Also, 1729 (47.5%) and 618 (17.0%) of the 3641 respondents shared that they had a moderate and low level of trust in the country’s healthcare system of Bangladesh, respectively. An increasing trend of vaccine acceptance appeared with the growing confidence in the country’s healthcare system. Furthermore, compliance with the government rules during this pandemic situation was low among the respondents. 1972 (54.1%) of the 3643 respondents reported low compliance with the health safety rules, whereas 612 (16.8%) reported high compliance with the health safety rules for controlling the pandemic. It appears that the proportions of vaccine acceptance by levels of self-reported compliance with healthcare rules were approximately similar.

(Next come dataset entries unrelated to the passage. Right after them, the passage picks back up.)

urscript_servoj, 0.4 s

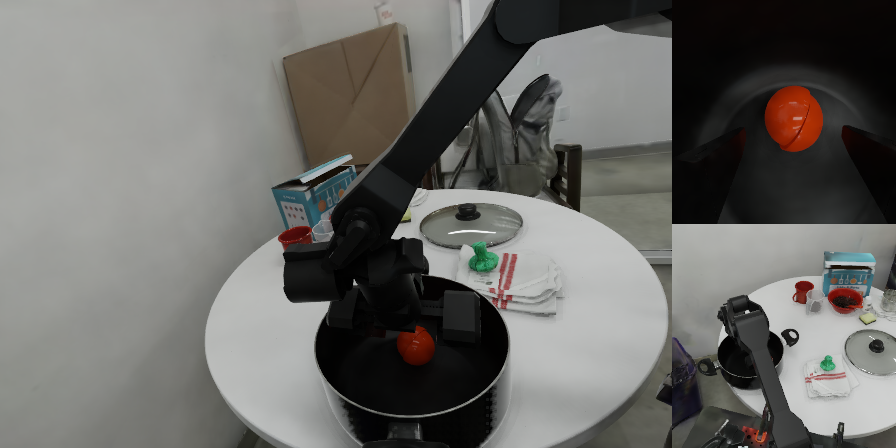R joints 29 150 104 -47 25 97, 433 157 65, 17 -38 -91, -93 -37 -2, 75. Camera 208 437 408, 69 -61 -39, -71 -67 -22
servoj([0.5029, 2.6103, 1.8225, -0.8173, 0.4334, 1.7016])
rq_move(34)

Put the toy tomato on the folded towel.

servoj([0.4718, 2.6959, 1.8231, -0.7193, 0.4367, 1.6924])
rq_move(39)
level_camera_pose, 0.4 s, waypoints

Prevalence of vaccine acceptance by self-reported chronic conditions and infection with SARS-CoV-2
The prevalences of vaccine acceptance by COVID-19 infection and self-reported chronic conditions are given in Table 2. The table shows that 1171 (32.1%) of the 3643 respondents had any chronic diseases (diabetes, hypertension, CKD, CRD, CHD, or cancer). The respondents who reported chronic diseases showed a lower proportion of vaccine acceptance than those who did not have any chronic conditions. The proportion of vaccine acceptance was 68.7% who reported any of the chronic diseases, while the proportion was 77.4% for respondents without any chronic. The proportion of vaccine unwillingness was also higher for respondents with chronic diseases than respondents without chronic diseases. While stratified by diseases, the highest prevalence of acceptance was found among hypertensive patients (69.8%). The proportion of vaccine unwillingness was high in respondents with CKD (15.6%) and respondents with CRD (14.3%). Both high-hesitancy and high-unwillingness about vaccination were found in the respondents who reported COVID-19 infection.
Table 2. Distribution of vaccine acceptance, hesitancy, and unwillingness by COVID-19 infection and self-reported chronic conditions.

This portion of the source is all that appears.